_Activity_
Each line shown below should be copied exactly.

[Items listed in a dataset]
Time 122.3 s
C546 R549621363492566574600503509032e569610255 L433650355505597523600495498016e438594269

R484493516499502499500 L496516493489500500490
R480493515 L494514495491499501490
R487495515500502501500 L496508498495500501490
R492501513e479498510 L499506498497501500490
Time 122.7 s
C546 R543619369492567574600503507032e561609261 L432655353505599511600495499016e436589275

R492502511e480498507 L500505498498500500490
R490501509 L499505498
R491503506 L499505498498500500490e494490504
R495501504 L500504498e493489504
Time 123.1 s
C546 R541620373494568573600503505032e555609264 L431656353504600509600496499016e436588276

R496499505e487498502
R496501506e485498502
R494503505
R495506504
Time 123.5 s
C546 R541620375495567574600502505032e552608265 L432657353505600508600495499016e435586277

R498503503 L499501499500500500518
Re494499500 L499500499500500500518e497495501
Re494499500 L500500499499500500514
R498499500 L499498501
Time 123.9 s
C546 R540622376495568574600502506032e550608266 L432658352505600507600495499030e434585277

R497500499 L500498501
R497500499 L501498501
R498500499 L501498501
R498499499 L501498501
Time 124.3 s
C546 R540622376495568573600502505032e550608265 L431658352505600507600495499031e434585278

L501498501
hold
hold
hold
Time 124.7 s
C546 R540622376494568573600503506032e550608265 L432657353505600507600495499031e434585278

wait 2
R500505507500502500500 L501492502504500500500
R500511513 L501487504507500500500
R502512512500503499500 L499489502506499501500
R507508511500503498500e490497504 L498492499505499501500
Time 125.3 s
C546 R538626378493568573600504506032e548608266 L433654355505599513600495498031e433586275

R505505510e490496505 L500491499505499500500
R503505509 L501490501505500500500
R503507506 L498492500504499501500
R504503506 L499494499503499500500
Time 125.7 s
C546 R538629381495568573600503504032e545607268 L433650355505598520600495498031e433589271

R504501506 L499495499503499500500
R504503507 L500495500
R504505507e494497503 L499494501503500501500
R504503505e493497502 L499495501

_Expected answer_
Time 122.3 s
C546 R549621363492566574600503509032e569610255 L433650355505597523600495498016e438594269

R484493516499502499500 L496516493489500500490
R480493515 L494514495491499501490
R487495515500502501500 L496508498495500501490
R492501513e479498510 L499506498497501500490
Time 122.7 s
C546 R543619369492567574600503507032e561609261 L432655353505599511600495499016e436589275

R492502511e480498507 L500505498498500500490
R490501509 L499505498
R491503506 L499505498498500500490e494490504
R495501504 L500504498e493489504
Time 123.1 s
C546 R541620373494568573600503505032e555609264 L431656353504600509600496499016e436588276

R496499505e487498502
R496501506e485498502
R494503505
R495506504
Time 123.5 s
C546 R541620375495567574600502505032e552608265 L432657353505600508600495499016e435586277

R498503503 L499501499500500500518
Re494499500 L499500499500500500518e497495501
Re494499500 L500500499499500500514
R498499500 L499498501
Time 123.9 s
C546 R540622376495568574600502506032e550608266 L432658352505600507600495499030e434585277

R497500499 L500498501
R497500499 L501498501
R498500499 L501498501
R498499499 L501498501
Time 124.3 s
C546 R540622376495568573600502505032e550608265 L431658352505600507600495499031e434585278

L501498501
hold
hold
hold
Time 124.7 s
C546 R540622376494568573600503506032e550608265 L432657353505600507600495499031e434585278

wait 2
R500505507500502500500 L501492502504500500500
R500511513 L501487504507500500500
R502512512500503499500 L499489502506499501500
R507508511500503498500e490497504 L498492499505499501500
Time 125.3 s
C546 R538626378493568573600504506032e548608266 L433654355505599513600495498031e433586275

R505505510e490496505 L500491499505499500500
R503505509 L501490501505500500500
R503507506 L498492500504499501500
R504503506 L499494499503499500500
Time 125.7 s
C546 R538629381495568573600503504032e545607268 L433650355505598520600495498031e433589271

R504501506 L499495499503499500500
R504503507 L500495500
R504505507e494497503 L499494501503500501500
R504503505e493497502 L499495501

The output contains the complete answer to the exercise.